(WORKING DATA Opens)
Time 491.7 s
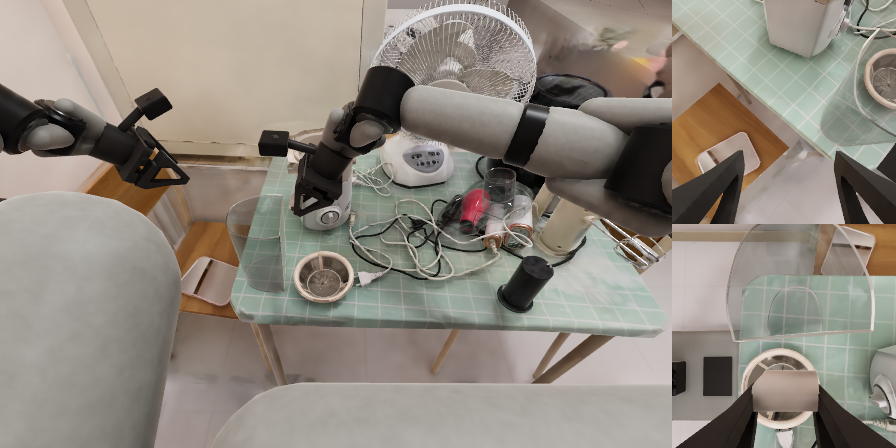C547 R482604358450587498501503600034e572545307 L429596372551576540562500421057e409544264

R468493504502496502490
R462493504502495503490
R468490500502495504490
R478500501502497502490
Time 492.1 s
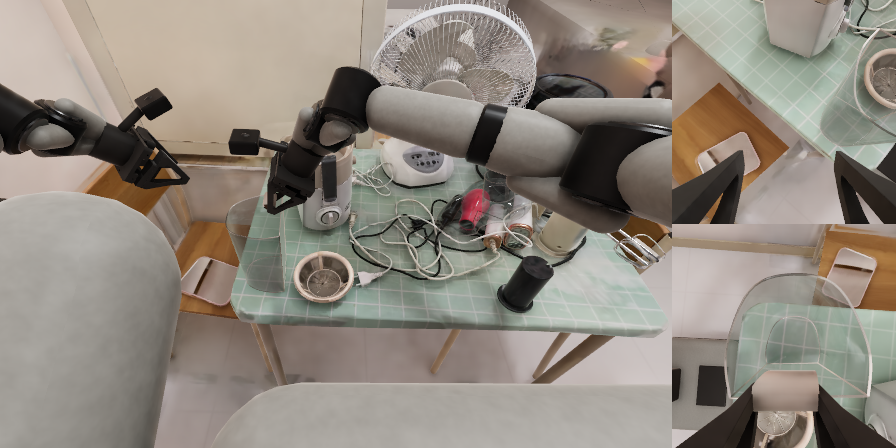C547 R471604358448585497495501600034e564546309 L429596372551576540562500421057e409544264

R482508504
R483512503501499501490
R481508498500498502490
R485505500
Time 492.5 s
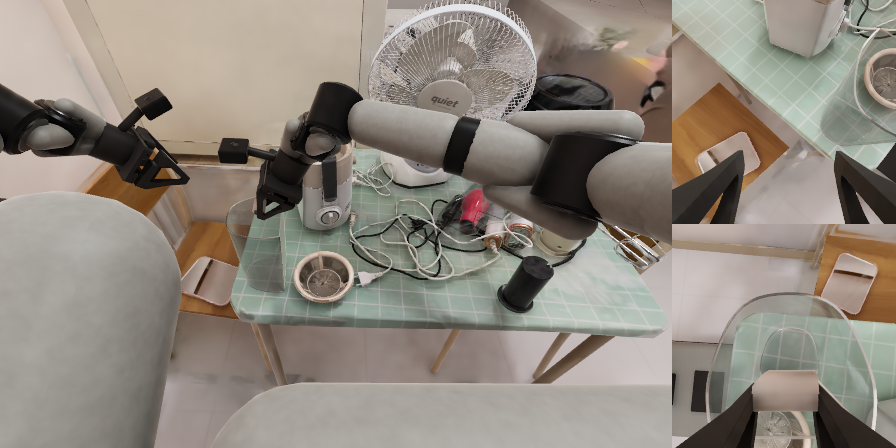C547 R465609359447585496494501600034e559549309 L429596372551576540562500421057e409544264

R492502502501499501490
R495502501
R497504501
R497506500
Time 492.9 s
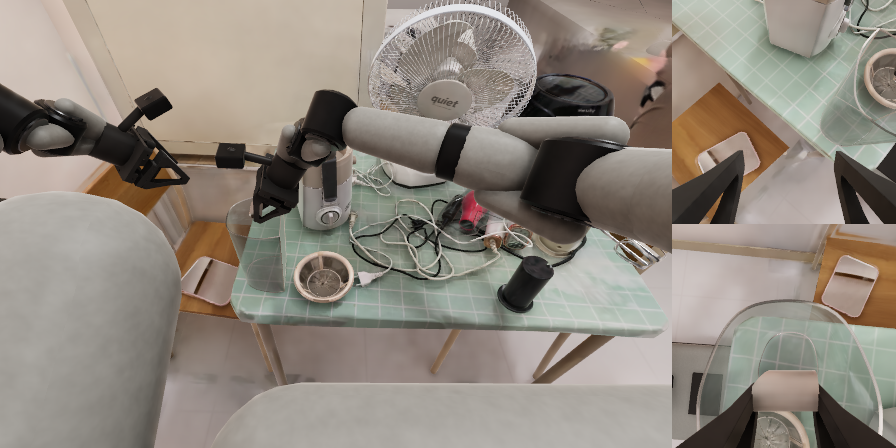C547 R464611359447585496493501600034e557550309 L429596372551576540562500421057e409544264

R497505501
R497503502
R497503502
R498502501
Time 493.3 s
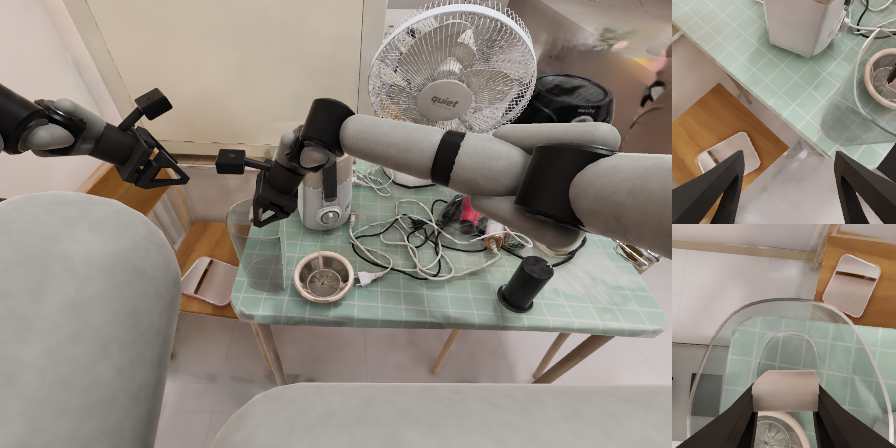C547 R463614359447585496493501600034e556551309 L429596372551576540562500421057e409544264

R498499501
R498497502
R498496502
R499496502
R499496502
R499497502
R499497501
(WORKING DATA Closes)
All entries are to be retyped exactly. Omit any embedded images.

Time 491.7 s
C547 R482604358450587498501503600034e572545307 L429596372551576540562500421057e409544264

R468493504502496502490
R462493504502495503490
R468490500502495504490
R478500501502497502490
Time 492.1 s
C547 R471604358448585497495501600034e564546309 L429596372551576540562500421057e409544264

R482508504
R483512503501499501490
R481508498500498502490
R485505500
Time 492.5 s
C547 R465609359447585496494501600034e559549309 L429596372551576540562500421057e409544264

R492502502501499501490
R495502501
R497504501
R497506500
Time 492.9 s
C547 R464611359447585496493501600034e557550309 L429596372551576540562500421057e409544264

R497505501
R497503502
R497503502
R498502501
Time 493.3 s
C547 R463614359447585496493501600034e556551309 L429596372551576540562500421057e409544264

R498499501
R498497502
R498496502
R499496502
R499496502
R499497502
R499497501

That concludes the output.